Panmure Gordon is authorised and regulated by the Financial Conduct Authority in the United Kingdom and is acting exclusively for the Company and no one else in connection with the Placing, and Panmure Gordon will not be responsible to anyone (including any Placees) other than the Company for providing the protections afforded to its clients or for providing advice in relation to the Placing or any other matters referred to in this announcement.
No representation or warranty, express or implied, is or will be made as to, or in relation to, and no responsibility or liability is or will be accepted by the Bookrunner or by any of its affiliates or agents as to, or in relation to, the accuracy or completeness of this announcement or any other written or oral information made available to or publicly available to any interested party or its advisers, and any liability therefor is expressly disclaimed.

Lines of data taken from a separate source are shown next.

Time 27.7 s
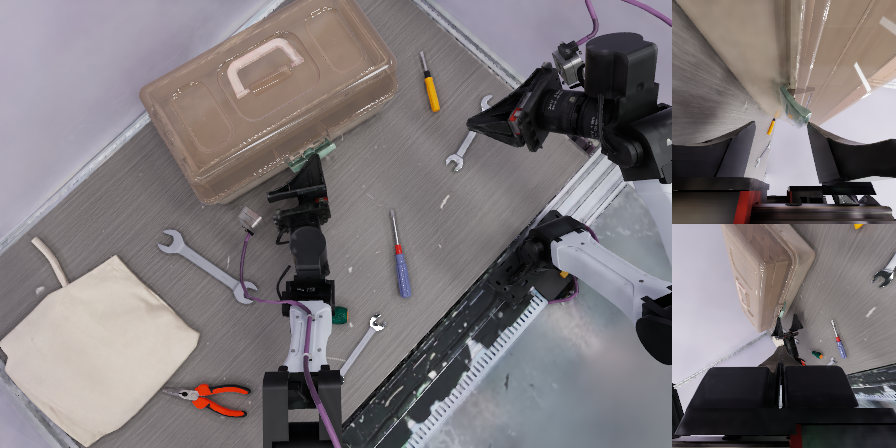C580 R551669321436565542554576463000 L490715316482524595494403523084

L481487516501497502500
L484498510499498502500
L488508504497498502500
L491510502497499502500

No statement in this announcement is intended to be a profit forecast or estimate, and no statement in this announcement should be interpreted to mean that earnings per share of the Company for the current or future financial years would necessarily match or exceed the historical published earnings per share of the Company.
The price of shares and any income expected from them may go down as well as up and investors may not get back the full amount invested upon disposal of the shares. Past performance is no guide to future performance, and persons needing advice should consult an independent financial adviser.
The Placing Shares to be issued pursuant to the Placing will not be admitted to trading on any stock exchange other than the London Stock Exchange.
Neither the content of the Company's website nor any website accessible by hyperlinks on the Company's website is incorporated in, or forms part of, this announcement.